Therein lies the rub: For many Canadians, being powerful on the world stage is associated with the arrogant, tub-thumping United States they’ve spent their lives trying not to resemble. Perhaps this is why the Harper government has so insistently invoked Canada’s historical alliance with the British Empire and ties with the British monarchy. On the surface, there’s something paradoxical about this—as McKay put it, “It’s risky to hitch your nationalism to something that so emphatically isn’t made in Canada”—but as a strategy for differentiating Canada from the United States, it makes a certain amount of sense.
Which isn’t to say Americans should worry that a “South Park”-style war with Canada is on the horizon. Though Harper and his team have made disparaging comments about the American economy—and bluntly told countries that are struggling economically to take the “Canadian approach” to fiscal policy—we are still each other’s largest trading partners, and our longstanding alliance is unlikely to falter. Besides, the patriotic fervor that the new nationalists are trying to whip up is still just a proposition—one that most Canadians have yet to buy into.

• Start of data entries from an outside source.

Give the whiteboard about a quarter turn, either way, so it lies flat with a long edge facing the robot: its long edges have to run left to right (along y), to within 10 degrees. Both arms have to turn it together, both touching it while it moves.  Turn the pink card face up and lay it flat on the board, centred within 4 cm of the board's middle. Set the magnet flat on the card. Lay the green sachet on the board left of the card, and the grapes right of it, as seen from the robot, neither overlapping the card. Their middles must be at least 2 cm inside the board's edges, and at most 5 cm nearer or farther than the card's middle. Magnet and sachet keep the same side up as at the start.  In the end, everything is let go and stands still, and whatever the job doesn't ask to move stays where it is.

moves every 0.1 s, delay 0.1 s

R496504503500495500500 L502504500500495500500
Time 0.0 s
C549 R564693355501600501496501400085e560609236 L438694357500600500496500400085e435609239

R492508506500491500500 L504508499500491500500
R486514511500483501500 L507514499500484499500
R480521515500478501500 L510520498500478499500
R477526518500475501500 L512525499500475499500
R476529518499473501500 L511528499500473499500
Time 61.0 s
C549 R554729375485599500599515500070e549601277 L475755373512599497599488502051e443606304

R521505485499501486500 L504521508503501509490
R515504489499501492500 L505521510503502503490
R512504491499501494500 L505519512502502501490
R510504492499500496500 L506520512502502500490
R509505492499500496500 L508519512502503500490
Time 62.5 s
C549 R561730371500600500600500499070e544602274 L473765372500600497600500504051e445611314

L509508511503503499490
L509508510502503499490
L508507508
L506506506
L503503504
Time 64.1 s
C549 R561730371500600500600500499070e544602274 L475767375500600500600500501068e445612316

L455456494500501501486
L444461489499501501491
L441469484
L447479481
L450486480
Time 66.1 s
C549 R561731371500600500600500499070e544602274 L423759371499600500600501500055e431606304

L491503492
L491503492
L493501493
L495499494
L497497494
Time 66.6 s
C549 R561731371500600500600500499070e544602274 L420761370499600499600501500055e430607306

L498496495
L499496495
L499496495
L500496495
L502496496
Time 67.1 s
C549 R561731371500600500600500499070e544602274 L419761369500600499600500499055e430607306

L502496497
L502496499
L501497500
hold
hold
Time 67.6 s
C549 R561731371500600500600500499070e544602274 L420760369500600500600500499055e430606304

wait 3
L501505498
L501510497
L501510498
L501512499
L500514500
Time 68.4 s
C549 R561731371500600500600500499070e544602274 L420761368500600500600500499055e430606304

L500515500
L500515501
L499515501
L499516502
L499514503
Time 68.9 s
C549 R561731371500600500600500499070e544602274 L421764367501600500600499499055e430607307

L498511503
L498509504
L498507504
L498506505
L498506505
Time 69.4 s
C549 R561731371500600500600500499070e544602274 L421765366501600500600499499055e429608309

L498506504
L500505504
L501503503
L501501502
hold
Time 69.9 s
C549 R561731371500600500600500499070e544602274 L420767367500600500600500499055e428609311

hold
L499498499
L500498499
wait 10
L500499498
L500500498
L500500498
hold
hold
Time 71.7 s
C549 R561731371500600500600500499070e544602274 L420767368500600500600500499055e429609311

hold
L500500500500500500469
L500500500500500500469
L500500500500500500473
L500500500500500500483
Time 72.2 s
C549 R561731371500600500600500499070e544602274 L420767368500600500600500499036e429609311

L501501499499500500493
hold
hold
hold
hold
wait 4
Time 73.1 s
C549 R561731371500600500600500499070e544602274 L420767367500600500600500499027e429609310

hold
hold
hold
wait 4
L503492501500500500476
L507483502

“It doesn’t seem like a grass-roots type of nationalism,” said Michel Bouchard, an anthropologist at the University of Northern British Columbia. “It seems like the Canadian state is promoting a certain type of nationalism and seeing if the rest of the populace will actually follow them.” He added: “It’ll be interesting to see 20 years from now how it will play itself out. It may end up being a complete flop.”